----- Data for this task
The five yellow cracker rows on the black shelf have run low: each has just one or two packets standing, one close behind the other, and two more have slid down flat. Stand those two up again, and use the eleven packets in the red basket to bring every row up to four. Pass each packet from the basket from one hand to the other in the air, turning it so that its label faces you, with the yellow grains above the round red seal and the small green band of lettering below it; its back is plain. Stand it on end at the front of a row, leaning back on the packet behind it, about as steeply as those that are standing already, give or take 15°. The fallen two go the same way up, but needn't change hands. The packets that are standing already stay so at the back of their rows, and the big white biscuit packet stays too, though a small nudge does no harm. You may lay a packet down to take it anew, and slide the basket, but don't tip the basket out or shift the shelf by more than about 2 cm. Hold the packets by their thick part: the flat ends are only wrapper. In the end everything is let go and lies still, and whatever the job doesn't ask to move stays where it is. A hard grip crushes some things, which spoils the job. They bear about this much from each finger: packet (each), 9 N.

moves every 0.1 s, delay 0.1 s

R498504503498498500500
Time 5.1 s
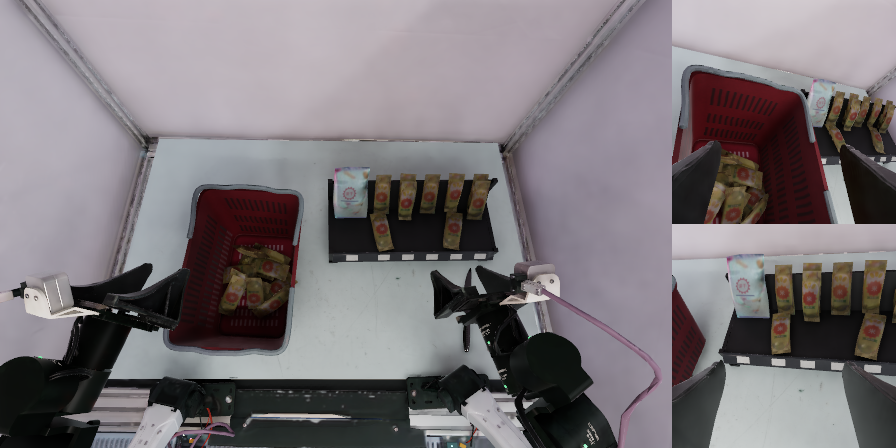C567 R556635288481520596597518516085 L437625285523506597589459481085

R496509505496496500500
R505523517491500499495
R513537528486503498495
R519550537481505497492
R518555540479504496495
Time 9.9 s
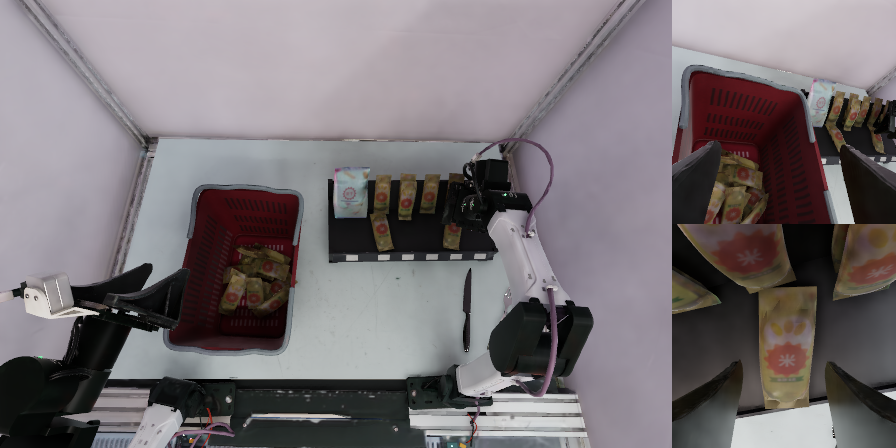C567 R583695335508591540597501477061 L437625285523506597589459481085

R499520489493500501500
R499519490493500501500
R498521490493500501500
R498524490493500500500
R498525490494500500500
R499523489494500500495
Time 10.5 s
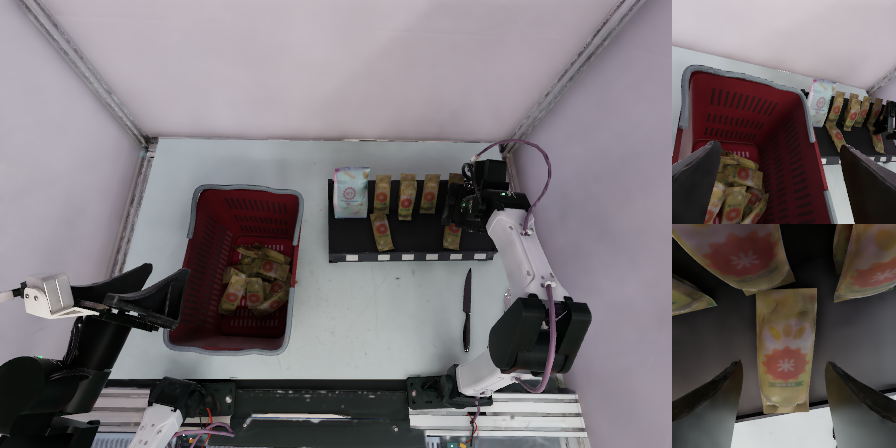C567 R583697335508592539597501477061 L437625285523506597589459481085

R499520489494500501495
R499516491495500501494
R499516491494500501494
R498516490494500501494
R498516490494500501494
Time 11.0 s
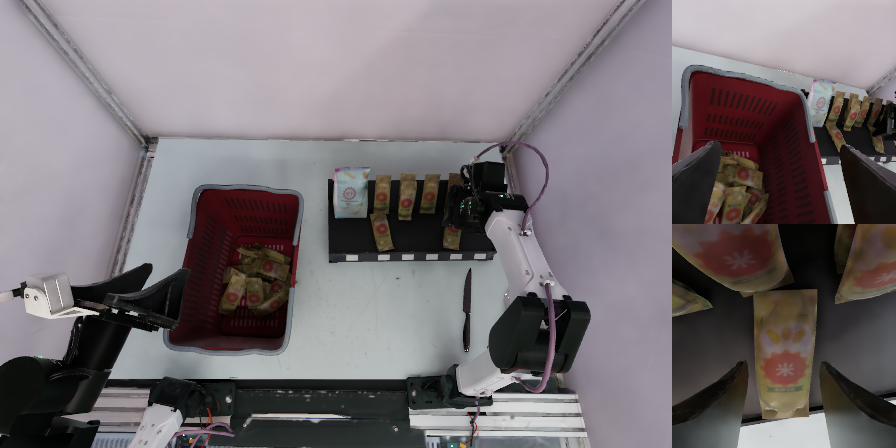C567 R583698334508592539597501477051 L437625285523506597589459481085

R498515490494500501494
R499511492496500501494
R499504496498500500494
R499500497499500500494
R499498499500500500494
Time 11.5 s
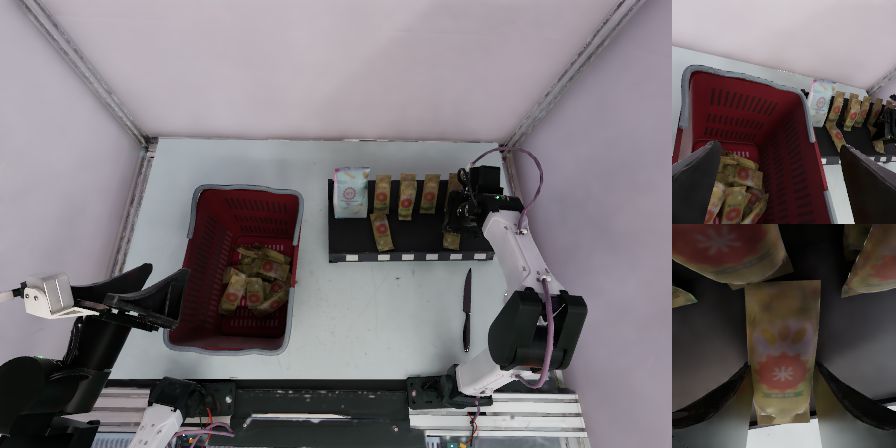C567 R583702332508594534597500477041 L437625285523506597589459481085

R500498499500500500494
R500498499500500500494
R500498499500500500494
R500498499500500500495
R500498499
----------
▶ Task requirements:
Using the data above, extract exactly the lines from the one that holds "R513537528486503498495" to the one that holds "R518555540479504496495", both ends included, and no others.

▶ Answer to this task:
R513537528486503498495
R519550537481505497492
R518555540479504496495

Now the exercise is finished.